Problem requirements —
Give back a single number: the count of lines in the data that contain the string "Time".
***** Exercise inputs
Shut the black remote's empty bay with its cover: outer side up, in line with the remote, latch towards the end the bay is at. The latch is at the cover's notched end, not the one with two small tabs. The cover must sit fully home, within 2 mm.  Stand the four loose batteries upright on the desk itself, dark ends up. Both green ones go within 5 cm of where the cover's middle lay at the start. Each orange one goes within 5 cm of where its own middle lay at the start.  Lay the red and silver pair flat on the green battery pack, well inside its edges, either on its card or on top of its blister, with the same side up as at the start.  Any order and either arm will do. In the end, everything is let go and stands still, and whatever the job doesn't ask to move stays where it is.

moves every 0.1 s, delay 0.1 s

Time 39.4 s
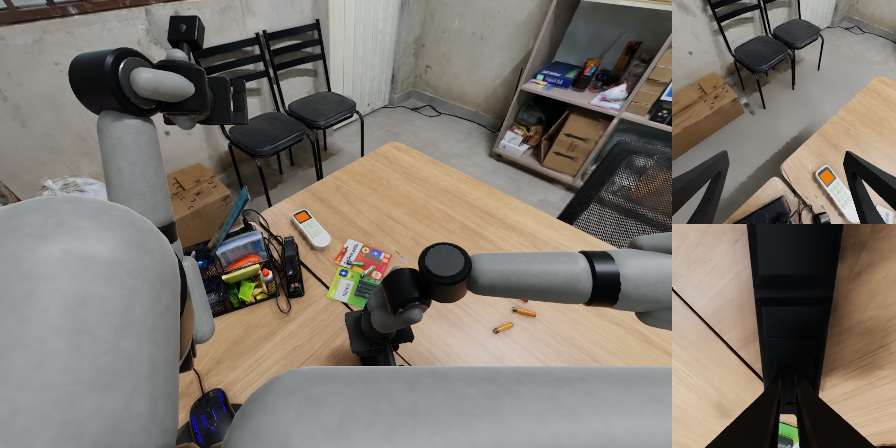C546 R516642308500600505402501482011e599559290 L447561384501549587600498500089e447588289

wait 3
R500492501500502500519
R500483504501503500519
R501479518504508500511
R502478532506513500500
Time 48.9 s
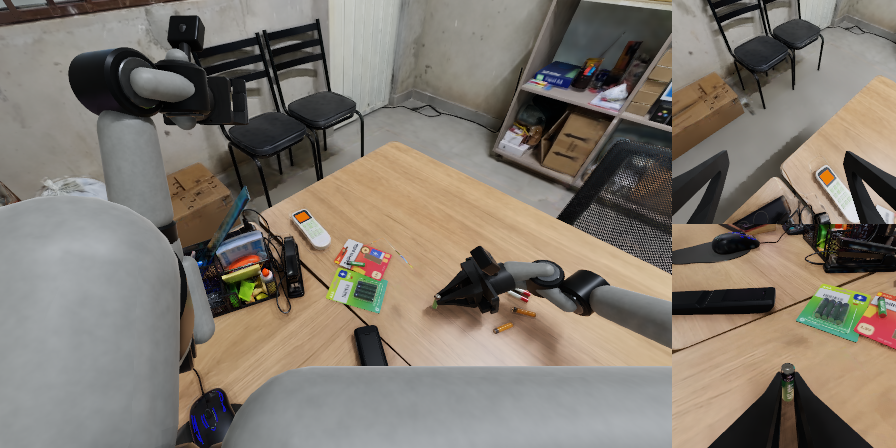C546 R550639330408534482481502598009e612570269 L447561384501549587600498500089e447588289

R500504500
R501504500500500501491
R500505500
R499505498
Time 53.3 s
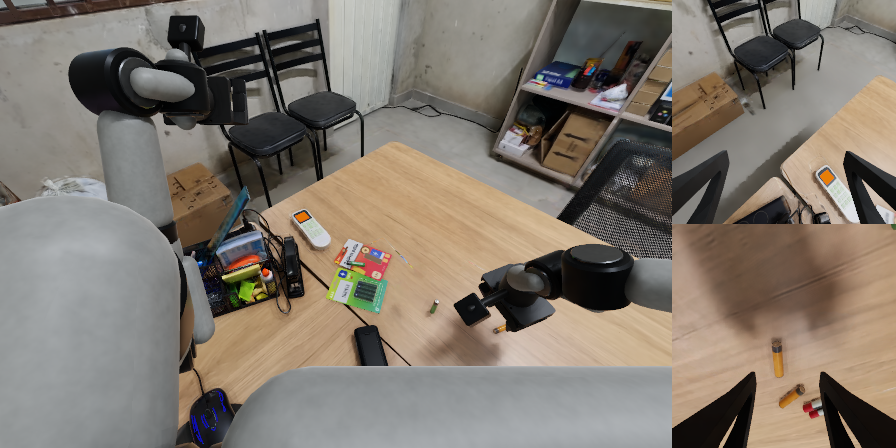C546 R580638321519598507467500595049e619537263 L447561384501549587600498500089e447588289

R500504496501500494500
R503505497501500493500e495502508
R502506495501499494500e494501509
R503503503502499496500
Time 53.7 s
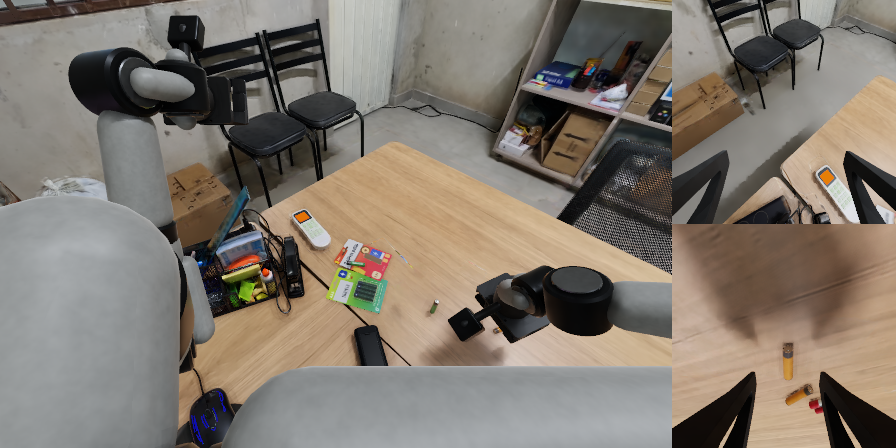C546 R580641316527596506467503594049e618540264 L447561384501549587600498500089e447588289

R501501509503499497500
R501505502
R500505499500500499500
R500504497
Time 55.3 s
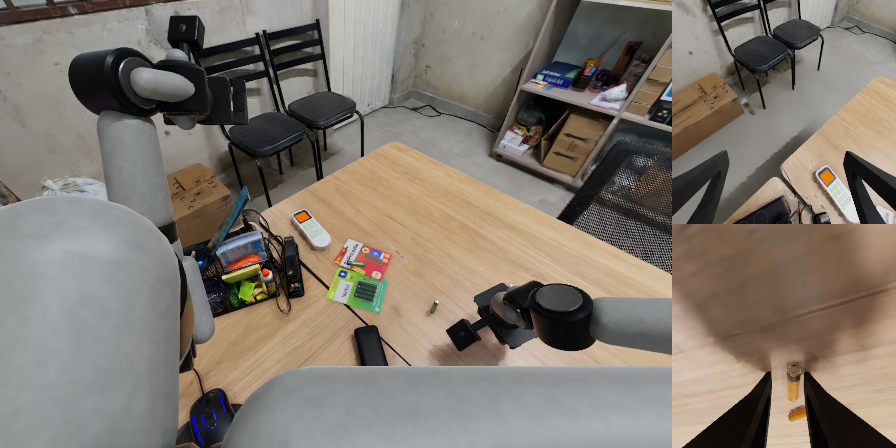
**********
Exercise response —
5